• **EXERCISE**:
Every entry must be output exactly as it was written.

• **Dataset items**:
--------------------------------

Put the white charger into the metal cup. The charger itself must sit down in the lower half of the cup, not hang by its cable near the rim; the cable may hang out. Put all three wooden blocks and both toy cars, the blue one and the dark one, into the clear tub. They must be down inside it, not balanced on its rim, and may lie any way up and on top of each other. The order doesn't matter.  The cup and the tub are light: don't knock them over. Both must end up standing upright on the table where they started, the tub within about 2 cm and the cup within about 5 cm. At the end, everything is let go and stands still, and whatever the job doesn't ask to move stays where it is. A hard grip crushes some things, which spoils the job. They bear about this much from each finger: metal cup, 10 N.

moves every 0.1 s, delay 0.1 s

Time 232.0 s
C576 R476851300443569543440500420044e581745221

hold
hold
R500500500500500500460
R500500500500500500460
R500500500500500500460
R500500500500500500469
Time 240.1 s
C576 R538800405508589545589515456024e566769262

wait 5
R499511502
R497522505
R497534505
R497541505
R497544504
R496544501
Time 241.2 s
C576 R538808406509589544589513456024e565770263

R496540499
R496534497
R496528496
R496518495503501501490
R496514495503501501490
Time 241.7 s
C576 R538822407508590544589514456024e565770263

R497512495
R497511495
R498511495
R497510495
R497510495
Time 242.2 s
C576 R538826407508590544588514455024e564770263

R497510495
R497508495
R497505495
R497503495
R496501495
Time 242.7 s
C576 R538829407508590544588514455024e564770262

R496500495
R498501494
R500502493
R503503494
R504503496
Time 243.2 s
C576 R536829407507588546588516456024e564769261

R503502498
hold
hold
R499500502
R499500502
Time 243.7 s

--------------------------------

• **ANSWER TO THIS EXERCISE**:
Put the white charger into the metal cup. The charger itself must sit down in the lower half of the cup, not hang by its cable near the rim; the cable may hang out. Put all three wooden blocks and both toy cars, the blue one and the dark one, into the clear tub. They must be down inside it, not balanced on its rim, and may lie any way up and on top of each other. The order doesn't matter.  The cup and the tub are light: don't knock them over. Both must end up standing upright on the table where they started, the tub within about 2 cm and the cup within about 5 cm. At the end, everything is let go and stands still, and whatever the job doesn't ask to move stays where it is. A hard grip crushes some things, which spoils the job. They bear about this much from each finger: metal cup, 10 N.

moves every 0.1 s, delay 0.1 s

Time 232.0 s
C576 R476851300443569543440500420044e581745221

hold
hold
R500500500500500500460
R500500500500500500460
R500500500500500500460
R500500500500500500469
Time 240.1 s
C576 R538800405508589545589515456024e566769262

wait 5
R499511502
R497522505
R497534505
R497541505
R497544504
R496544501
Time 241.2 s
C576 R538808406509589544589513456024e565770263

R496540499
R496534497
R496528496
R496518495503501501490
R496514495503501501490
Time 241.7 s
C576 R538822407508590544589514456024e565770263

R497512495
R497511495
R498511495
R497510495
R497510495
Time 242.2 s
C576 R538826407508590544588514455024e564770263

R497510495
R497508495
R497505495
R497503495
R496501495
Time 242.7 s
C576 R538829407508590544588514455024e564770262

R496500495
R498501494
R500502493
R503503494
R504503496
Time 243.2 s
C576 R536829407507588546588516456024e564769261

R503502498
hold
hold
R499500502
R499500502
Time 243.7 s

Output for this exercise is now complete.